So, I first approached the problem by defining the indicator random variable $X_i$.

$X = X_1+X_2+...X_n$

where $X_i = 1$ if all $3$ friends are reading the same book, and $X_i=0$ otherwise.

$E[X_i] = 1\times Pr[X_i=1]$

$Pr[X_i=1] =$ the probability that all three friends are reading the same book

I thought that since there are $n!$ permutations of the book, $Pr[X_i=1]=\frac{1}{(n!)^3}$ but I was wrong. This is what the book says:

$E[X_i] = Pr[X_i=1] = (\frac{1}{n})^2$

I'm trying to understand where this quantity came from. I know that I can rewrite it as $\frac{1}{n} \times \frac{1}{n}$ but why are there only two? What happened to the notion of permutations?

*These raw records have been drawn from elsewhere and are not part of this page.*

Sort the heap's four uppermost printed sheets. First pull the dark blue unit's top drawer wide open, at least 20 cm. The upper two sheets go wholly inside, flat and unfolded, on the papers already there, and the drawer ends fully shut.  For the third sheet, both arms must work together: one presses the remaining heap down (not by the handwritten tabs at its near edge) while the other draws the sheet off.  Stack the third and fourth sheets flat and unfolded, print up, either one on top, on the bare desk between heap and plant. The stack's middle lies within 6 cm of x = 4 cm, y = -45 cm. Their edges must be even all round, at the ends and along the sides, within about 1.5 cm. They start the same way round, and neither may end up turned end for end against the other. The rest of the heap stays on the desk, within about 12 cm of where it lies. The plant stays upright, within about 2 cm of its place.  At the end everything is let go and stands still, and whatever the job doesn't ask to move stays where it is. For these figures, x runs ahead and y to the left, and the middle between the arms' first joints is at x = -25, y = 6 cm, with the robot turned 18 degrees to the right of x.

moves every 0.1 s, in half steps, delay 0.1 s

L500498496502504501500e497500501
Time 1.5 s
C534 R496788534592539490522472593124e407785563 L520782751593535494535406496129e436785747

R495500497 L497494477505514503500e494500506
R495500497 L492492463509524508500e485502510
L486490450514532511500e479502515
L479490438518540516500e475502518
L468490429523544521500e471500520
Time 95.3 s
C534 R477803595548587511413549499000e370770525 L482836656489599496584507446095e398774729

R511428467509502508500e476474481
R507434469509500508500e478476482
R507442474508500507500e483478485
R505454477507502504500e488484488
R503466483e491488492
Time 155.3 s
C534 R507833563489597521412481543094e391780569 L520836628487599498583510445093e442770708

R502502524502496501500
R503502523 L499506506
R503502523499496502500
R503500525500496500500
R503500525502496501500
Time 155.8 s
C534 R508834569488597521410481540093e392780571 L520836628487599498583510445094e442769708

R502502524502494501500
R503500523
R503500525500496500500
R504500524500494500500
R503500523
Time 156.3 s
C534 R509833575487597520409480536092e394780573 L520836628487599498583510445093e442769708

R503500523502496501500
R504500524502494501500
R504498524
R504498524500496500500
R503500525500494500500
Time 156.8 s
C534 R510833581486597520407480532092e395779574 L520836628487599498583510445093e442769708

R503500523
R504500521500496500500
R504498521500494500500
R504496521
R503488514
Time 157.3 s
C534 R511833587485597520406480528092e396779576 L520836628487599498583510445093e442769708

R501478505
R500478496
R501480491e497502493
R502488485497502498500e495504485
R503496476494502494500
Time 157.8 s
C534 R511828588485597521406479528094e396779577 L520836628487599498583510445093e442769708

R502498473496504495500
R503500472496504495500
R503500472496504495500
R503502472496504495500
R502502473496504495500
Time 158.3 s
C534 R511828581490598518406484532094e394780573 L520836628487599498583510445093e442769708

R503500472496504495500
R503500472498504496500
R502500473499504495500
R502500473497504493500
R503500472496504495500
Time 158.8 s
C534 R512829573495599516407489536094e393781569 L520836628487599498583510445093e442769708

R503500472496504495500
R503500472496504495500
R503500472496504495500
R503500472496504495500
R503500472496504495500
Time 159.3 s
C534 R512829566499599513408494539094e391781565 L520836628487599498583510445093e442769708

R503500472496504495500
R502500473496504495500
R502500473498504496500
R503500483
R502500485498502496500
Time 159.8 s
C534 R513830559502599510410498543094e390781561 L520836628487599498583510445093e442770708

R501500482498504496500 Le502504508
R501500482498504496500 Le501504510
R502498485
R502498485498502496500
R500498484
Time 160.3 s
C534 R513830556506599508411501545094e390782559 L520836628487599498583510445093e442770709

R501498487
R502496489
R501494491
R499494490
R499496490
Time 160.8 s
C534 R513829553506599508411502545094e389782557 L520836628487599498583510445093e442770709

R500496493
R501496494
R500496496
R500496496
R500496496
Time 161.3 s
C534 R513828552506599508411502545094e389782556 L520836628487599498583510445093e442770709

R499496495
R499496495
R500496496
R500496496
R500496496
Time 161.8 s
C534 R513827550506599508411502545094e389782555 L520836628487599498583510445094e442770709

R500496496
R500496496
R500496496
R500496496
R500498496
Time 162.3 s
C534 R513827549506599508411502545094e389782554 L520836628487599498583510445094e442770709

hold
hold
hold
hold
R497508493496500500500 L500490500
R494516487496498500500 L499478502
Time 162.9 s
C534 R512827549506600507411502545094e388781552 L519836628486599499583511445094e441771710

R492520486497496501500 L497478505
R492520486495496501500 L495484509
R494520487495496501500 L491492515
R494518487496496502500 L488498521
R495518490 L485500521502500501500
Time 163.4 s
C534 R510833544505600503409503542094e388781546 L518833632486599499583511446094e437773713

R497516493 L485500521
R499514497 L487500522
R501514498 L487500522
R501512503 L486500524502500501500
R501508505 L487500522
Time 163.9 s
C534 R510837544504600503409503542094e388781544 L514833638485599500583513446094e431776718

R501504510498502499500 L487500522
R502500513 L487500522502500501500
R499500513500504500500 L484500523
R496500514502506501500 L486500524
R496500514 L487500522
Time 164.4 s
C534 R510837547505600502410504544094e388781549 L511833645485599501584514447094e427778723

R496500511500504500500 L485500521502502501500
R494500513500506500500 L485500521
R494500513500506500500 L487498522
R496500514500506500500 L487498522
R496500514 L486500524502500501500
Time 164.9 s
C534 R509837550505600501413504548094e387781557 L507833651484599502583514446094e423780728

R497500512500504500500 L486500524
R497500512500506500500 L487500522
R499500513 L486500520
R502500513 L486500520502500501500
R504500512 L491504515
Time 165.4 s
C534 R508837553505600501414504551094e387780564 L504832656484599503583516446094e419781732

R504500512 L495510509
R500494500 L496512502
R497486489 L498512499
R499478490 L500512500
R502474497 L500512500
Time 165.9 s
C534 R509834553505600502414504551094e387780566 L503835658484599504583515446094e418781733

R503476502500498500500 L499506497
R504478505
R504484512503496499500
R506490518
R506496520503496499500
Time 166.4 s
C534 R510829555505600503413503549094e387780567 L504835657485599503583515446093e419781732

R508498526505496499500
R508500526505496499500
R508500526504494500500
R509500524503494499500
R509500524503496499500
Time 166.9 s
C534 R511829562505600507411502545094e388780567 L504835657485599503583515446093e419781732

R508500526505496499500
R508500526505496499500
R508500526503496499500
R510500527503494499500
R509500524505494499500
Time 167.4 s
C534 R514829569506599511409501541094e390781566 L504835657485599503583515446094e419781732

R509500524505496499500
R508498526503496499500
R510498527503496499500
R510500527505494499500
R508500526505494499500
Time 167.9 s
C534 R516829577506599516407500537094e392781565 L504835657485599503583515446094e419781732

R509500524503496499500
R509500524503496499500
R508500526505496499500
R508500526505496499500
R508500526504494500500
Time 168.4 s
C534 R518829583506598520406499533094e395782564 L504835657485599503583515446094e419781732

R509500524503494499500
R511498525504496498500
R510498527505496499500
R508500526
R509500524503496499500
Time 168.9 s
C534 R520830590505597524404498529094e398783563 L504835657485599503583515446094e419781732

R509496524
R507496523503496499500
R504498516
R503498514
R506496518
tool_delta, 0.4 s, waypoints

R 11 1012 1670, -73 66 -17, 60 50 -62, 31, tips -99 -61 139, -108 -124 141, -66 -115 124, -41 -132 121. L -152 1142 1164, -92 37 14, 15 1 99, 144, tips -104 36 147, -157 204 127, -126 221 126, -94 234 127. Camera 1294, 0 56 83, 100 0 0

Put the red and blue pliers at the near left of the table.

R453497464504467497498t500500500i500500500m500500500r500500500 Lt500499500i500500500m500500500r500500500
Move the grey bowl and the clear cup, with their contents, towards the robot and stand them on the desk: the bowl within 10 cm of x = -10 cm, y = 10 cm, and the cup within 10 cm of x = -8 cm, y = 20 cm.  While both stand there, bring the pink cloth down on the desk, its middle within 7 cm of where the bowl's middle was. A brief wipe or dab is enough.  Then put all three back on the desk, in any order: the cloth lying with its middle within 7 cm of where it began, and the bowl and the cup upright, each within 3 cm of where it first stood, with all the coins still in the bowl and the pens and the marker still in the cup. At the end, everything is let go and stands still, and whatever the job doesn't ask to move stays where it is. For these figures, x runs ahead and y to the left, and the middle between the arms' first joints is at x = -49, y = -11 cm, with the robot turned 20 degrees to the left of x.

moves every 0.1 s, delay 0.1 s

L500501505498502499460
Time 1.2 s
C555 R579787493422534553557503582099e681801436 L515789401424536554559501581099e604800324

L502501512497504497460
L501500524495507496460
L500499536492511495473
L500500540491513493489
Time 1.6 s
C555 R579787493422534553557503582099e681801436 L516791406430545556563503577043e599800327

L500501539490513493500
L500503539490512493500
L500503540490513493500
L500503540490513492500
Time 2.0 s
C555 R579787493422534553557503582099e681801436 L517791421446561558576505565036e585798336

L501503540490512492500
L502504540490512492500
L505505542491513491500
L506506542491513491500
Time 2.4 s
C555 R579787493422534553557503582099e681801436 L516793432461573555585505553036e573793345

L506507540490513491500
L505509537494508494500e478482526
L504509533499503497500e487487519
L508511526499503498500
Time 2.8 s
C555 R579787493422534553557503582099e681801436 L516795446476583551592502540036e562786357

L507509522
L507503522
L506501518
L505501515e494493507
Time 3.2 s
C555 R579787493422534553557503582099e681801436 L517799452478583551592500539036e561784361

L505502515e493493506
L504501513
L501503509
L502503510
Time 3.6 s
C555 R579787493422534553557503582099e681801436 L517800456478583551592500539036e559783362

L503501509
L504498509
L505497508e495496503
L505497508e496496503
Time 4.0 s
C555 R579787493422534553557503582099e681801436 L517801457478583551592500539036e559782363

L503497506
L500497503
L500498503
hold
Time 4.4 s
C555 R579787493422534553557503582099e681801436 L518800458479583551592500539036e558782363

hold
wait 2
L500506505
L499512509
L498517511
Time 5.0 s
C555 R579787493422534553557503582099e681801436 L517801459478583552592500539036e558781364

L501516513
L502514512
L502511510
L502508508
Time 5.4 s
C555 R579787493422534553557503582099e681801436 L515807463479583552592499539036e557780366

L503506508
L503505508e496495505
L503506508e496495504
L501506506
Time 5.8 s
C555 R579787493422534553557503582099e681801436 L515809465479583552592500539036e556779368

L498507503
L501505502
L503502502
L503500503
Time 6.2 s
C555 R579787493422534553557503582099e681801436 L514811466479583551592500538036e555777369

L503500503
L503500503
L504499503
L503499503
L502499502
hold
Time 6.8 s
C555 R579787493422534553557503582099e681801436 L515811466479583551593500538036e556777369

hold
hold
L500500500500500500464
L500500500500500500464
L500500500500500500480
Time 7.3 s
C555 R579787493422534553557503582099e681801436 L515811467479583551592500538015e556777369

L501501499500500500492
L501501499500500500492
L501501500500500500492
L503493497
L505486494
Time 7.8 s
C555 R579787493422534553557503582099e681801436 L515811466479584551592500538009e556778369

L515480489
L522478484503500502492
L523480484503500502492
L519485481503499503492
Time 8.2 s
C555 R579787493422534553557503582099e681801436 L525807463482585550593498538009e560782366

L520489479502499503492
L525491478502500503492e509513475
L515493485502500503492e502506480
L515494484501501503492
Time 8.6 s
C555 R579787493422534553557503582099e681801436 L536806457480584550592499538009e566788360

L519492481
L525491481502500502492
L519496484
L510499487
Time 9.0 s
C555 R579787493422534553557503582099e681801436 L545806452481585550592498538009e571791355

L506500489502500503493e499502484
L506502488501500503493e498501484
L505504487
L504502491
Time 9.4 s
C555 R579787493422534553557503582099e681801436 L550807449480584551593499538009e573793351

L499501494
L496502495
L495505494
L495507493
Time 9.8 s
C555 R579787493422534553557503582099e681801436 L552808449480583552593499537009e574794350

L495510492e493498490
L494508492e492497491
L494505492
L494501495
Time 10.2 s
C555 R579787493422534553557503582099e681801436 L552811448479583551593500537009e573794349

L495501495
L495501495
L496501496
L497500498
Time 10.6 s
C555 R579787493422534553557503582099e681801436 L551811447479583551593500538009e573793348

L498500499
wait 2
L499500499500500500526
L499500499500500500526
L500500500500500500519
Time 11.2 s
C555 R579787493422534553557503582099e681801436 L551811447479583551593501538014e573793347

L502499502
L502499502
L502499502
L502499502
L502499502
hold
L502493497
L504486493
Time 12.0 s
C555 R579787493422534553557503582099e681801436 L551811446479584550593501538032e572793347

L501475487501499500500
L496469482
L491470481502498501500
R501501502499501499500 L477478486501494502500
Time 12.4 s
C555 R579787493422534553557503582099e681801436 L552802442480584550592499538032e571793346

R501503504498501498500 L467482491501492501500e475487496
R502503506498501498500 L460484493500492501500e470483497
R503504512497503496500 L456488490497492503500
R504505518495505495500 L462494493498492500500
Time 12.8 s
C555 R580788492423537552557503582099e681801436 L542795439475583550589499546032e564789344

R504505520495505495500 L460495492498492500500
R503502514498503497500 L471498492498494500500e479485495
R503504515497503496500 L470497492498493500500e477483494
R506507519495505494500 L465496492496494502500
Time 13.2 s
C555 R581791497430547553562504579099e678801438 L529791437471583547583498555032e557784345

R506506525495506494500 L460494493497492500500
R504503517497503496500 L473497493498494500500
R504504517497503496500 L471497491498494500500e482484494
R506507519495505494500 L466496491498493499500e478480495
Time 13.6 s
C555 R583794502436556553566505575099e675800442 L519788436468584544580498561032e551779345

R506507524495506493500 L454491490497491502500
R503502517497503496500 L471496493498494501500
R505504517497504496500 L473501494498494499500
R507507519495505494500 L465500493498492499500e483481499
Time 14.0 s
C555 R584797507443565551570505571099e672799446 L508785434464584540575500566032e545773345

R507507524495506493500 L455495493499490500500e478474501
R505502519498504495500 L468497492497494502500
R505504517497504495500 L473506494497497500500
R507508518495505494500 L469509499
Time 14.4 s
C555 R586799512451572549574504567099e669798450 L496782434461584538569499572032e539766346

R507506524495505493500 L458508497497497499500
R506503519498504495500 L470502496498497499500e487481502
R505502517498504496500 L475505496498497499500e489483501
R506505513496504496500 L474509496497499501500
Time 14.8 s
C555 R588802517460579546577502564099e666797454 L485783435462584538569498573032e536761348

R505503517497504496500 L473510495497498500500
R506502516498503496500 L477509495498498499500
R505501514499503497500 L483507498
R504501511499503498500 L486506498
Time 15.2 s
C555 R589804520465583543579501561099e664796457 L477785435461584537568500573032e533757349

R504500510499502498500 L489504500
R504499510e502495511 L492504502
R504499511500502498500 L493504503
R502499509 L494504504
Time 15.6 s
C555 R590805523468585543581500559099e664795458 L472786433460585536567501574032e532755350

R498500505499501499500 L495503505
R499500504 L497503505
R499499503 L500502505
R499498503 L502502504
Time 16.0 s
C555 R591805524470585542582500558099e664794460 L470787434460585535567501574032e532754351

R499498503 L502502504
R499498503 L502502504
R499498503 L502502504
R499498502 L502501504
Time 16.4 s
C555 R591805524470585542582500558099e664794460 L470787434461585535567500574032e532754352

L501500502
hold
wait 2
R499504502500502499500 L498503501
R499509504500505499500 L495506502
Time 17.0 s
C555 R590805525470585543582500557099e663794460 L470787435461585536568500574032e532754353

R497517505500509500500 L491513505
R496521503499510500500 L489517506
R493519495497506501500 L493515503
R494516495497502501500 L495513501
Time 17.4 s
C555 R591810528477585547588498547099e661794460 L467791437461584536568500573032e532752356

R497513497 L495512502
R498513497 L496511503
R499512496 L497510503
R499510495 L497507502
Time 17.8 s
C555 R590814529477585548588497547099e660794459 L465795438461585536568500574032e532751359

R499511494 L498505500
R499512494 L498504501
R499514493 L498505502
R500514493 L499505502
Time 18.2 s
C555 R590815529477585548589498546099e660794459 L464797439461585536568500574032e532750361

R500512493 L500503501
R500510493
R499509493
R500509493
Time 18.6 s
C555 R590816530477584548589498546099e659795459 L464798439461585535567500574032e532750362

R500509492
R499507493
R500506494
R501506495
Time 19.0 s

There's another part of this question, I'm confused about which I will try to figure out on my own after this is answered, but I might update this post with a followup.

EDIT: The book goes on to say the following

$Pr[X_i=X_j=1] = Pr[X_i = 1 \cap X_j = 1] = \frac{1}{(n(n-1))^2}$

I know that this is the probability of all three friends reading the same book on two different weeks. Assuming they don't repeat books, I get where the $n$ and $n-1$ are coming from, but I'm having trouble breaking down the given expression.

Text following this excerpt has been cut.